Knowledgeable or Knowledge-able?

Michael Wesch’s TED talk is entitled “From Knowledgeable to Knowledge-able” and, I think, this says it all in a nutshell. What our learners (and not only the learners but all of us, in fact) need to learn is how to use knowledge, what to do with it, how to communicate and how to find the reliable information they need to carry out the business of living. Gavin Dudeney in this presentation on Digital Literacies, said very similar things and one of the most memorable points he makes, I think, is that digital citizens envision technology as processes wuch as chatting, studying, blogging, skyping etc. whereas the technophobes are much more likely to think of technology as a collection of objects that are very likely to break down and cause them yet another headache. We’ve all been there, of course, and there is nothing worse than your computer crashing, unless it’s your car , with you in it, perhaps… Anyway, nothing is perfect but focusing on what we can do with technology rather than the devices themselves, seems to be a recipe for a more successful use. From this point of view, then, of course, what we need to do is to organise those processes, learn how to multitask, and in language learning, use the technology to increase our skills of communication in all languages.

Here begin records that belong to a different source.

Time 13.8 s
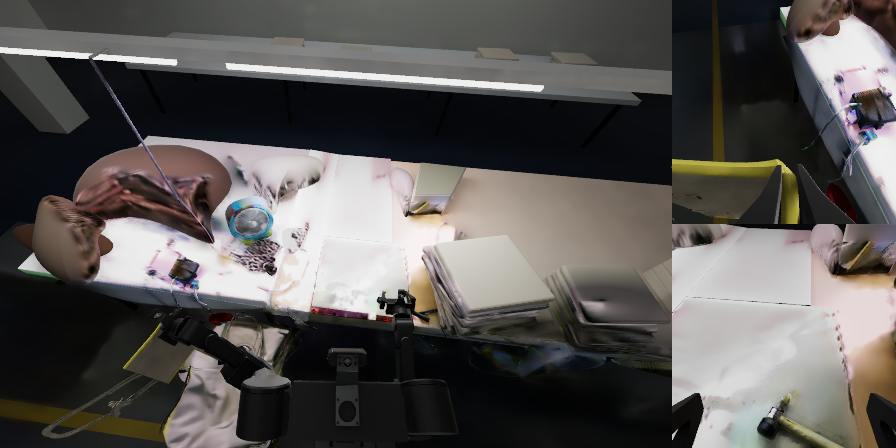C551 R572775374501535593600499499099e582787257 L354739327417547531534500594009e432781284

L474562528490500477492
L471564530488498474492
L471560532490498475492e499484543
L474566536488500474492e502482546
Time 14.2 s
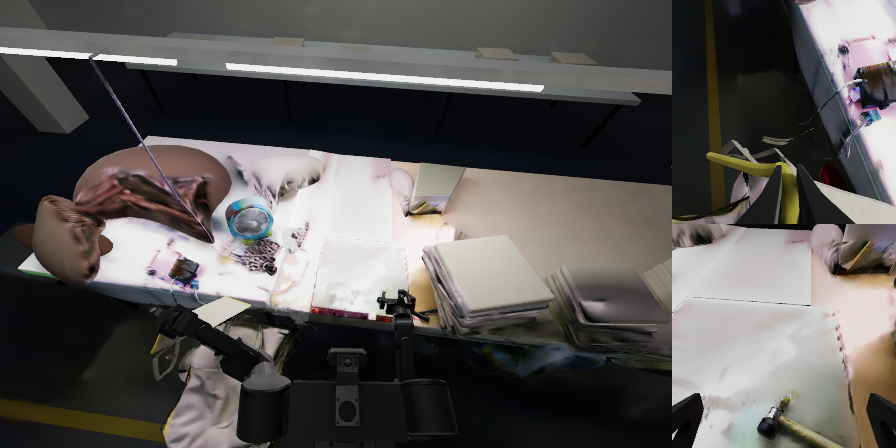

Where next? Past, Present, Future or all three together?

Where next? Past, Present, Future or all three together?

Task Based Learning and Collaboration

So, whether your task is to get from A to B or whether it is to design your future, collaborating with others and learning from each other is, in my experience, one of the best ways to do things well. I know that I can study alone and probably do a good job, but when I work in a small team, the results are invariably better, as none of us is perfect and we can all teach each other something. I am thinking in particular about the process of writing exams, where, with the best will in the world, the items you write will not all be perfect, and sharing doubts etc. with a well-meaning colleague is a great help. This is why I am a great believer in task-based learning, particularly at B2+ levels, as it also has to be said, that learners who cannot use the language at at least an intermediate level tend to struggle when it comes to tasks, or they become so engrossed in the task that they fall back into the L1, as the task has become more important than the language they are using.

From a B2 level onwards, however, learners benefit much more from using the language to do meaningful activities and to actually create meaning with new language rather than artificial practice activities, but in order to do this those tasks may have to be scaffolded. It is rather daunting for learners to listen to native speakers doing a task, which simply provides a model that they will not be able to emulate. It would seem to be better to break the final task up into sub tasks in order to finally build the skills required to do the final one, so that writing an article about travel destinations to publish on a site like Tripadvisor, for instance, may start with work on the vocabulary learners may need, or some language work on the type of construction they may need when writing. Knowing how to do something is not the same as simply acquiring knowledge. Learning about how relative clauses work, because you are going to use them in a real life task like writing a Tripadvisor review, for instance, is a far cry from simply looking at relative clauses because they are the next item on the syllabus. There, are, of course, still issues, with task-based learning and one of these is how to build a meaningful syllabus based on tasks. I’m still looking for an answer to this. Any ideas?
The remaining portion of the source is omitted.